Кромов кивнул. Получив такое подтверждение разумности собеседника, главный инженер продолжила свои откровения:
— Утверждать не берусь, но, кажется, было что-то между ними… Но это строго между нами! Никому не говорила, и не скажу.
По приподнято-торжественному тону, каким это было сказано, оперуполномоченный понял, что точно так же и, скорее всего, теми же словами она говорила уже не одному человеку. Высказывать свои соображения он не стал.
— Иван Васильевич подвозил Людмилу Васильевну домой, — сказала главный инженер и сделала многозначительную паузу. Даже слегка поиграла бровями, чтобы Кромов проникся намеком. — Я видела, как он вместе с ней вошел в подъезд и… Потом мы проехали мимо. Муж вез меня на базу «Росгалантерея»… Наш директор, заметьте, был на своей Волге»…
Кромов помолчал, оценивая полученную информацию, потом поинтересовался:
— Эмилия Львовна, у кого сейчас письма?
— Председателем комиссии, которая занималась проверкой фактов, изложенных в письмах, была Клавдия Никитична… Она человек аккуратный, не должна утерять… Надо спросить у нее…
Лицо Кромова озадаченно вытянулось:
— Проверку фактов? Комиссия?
— Ну, а как же?! — искренне удивилась Эмилия Львовна. — Мы же просто обязаны реагировать на сигналы… Да и из главка письмо переслали нам со своими рекомендациями…
— С какими же?
— Провести проверку и составить справку, — важно кивала главный инженер. — Чтобы недоговоренности не осталось.
— И что же показала проверка? — не удержался Кромов.
Губы главного инженера сложились в яркий первомайский бантик, но, тут же справившись с собой, она уклончиво посоветовала:
— Лучше всего вам поговорить с Тишкиной, с председателем профкома… Картина будет полнее, чем в моем пересказе…
Добровольский усмехается:
— Да-а… Эмилия Львовна может говорить о чем угодно, только бы не касаться самого главного.
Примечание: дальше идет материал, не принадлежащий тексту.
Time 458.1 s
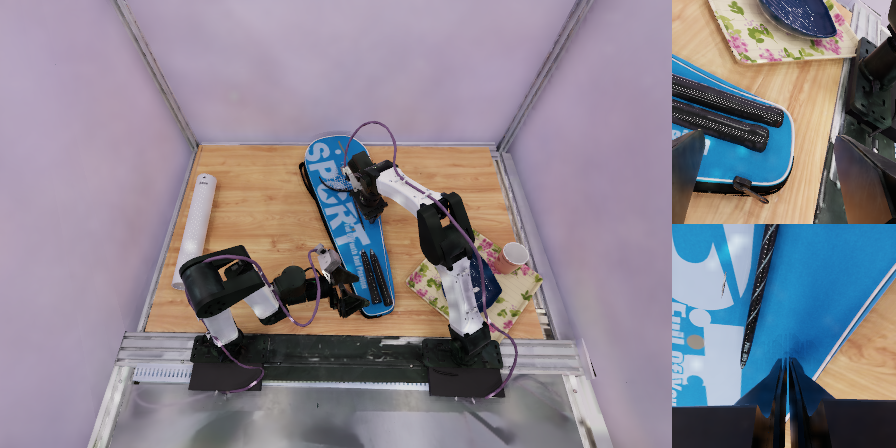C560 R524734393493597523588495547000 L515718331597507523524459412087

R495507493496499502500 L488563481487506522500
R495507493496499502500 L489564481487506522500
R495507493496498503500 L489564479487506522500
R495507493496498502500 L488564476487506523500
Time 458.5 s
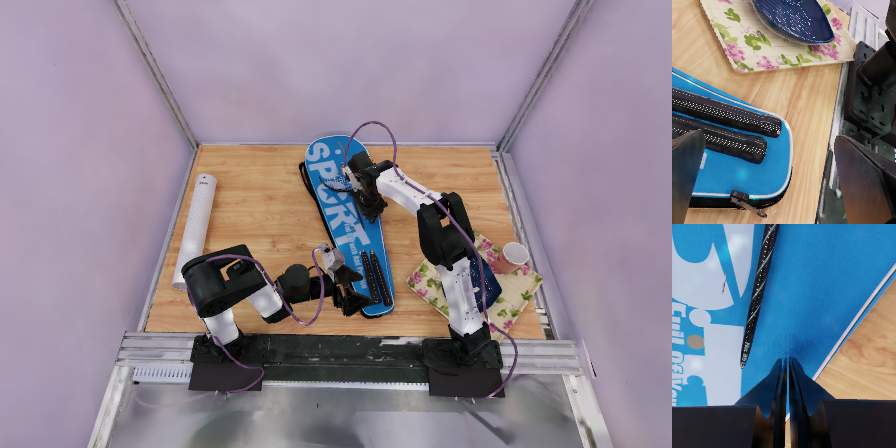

О приписках я ее часа три пытал. Твердит себе одно — мое дело за техникой следить, чтобы станки гудели, чтобы не простаивали…
— Так ничего и не сказала? — спрашивает Кромов.
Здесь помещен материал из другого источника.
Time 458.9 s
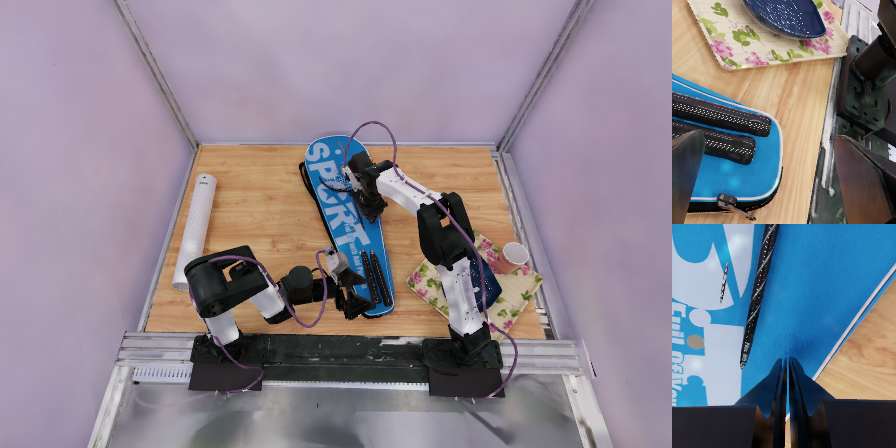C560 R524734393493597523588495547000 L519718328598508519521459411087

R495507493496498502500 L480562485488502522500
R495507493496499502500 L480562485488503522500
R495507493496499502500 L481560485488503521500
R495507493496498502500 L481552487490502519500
— Нет… А что я мог поделать? — словно оправдывается следователь. — Документы подписывал директор, главбух и плановик. Она же, вроде, как сторонний наблюдатель.
— Который ничего не видит и ничего не слышит.
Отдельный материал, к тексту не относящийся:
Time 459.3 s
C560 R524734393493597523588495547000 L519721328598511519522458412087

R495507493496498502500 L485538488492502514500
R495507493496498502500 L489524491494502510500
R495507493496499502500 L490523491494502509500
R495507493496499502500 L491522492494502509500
— Деньги зато сразу внесла в кассу, на следующий же день после допроса.
Кромов кривится:
— Сознательная.
— Не говори. Такую антимонию развела. Полчаса, наверное, слушал о том, что всю жизнь она честно трудилась и копейки лишней у государства не брала. И премию за здорово живешь не получала!
— Она не могла не знать о состоянии дел с выполнением плана.
Добровольский коротко разводит руками:
— Презумпция невиновности.
— Главбух дал показания?
— Хоть и выпивоха, а порядочнее других оказался. Сразу каяться стал, — отвечает Добровольский и поторапливает: — Ну, так что тебе предпрофкома наговорила?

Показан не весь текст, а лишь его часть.